Heavy training is not a highly successful means to train for size since the primary mechanism by which strength is improved is through an alteration in neuronal-discharge rates and not muscle growth. For example, powerlifters usually train with very heavy poundages, but their level of muscle development is often below what one would expect for the amount of weight that they can lift, and they often require prolonged periods of rest between heavy sessions. Stimulating neural-discharge rates is desirable if you are only interested in strength gains, but if you want to achieve accelerated muscle growth then a completely different plan of action is needed, one that will promote growth without inducing the overtraining syndrome.

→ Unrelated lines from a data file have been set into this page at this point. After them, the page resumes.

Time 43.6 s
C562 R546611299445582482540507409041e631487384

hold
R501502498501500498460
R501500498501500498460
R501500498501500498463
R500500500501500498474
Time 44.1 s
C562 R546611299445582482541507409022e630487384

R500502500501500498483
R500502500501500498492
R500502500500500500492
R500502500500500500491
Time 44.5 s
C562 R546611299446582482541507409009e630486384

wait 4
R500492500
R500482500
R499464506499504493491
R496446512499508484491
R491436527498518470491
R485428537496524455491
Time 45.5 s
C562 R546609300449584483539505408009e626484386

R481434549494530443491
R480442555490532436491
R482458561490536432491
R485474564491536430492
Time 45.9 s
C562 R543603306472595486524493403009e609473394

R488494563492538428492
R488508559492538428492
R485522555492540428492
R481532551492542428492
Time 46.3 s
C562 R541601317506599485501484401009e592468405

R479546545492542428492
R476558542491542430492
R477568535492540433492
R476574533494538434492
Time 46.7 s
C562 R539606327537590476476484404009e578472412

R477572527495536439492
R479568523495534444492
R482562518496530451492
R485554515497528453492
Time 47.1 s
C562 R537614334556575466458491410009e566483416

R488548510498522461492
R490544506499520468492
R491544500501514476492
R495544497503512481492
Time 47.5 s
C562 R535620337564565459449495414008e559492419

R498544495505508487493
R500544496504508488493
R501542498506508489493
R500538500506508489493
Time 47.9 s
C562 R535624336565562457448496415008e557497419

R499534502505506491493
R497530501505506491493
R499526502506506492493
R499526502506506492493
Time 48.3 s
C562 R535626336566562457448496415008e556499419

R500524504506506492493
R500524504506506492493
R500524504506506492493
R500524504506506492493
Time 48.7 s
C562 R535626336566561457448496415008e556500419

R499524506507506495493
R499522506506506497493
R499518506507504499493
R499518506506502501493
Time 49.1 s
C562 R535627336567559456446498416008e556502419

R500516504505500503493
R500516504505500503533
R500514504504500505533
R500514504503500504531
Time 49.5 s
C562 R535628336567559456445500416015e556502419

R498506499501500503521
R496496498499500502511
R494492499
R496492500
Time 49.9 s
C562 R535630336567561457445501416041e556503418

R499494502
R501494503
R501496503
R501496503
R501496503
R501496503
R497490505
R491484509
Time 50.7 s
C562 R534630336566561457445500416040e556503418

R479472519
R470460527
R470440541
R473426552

Moderate-weight/high-volume lifting stimulates neurotrophic activity related to the enhancement of muscle growth and development. This is achieved without severely straining nervous-system reserves since the moderate poundages do not produce high discharge rates. Executing a high number of sets and repetitions with moderate poundages does, however, excite almost all of the available muscle fibers. More importantly, such lifting also stimulates neurotrophic pathways which induce muscle growth without exhausting nervous-system reserves.

The key to successful bodybuilding, therefore, is structuring routines to emphasize the stimulation of neurotrophic pathways which can alter muscle metabolism and thus influence its growth. Properly stimulating these nervous pathways, without draining their recovery ability, will produce growth without the frustrations of the over-training syndrome.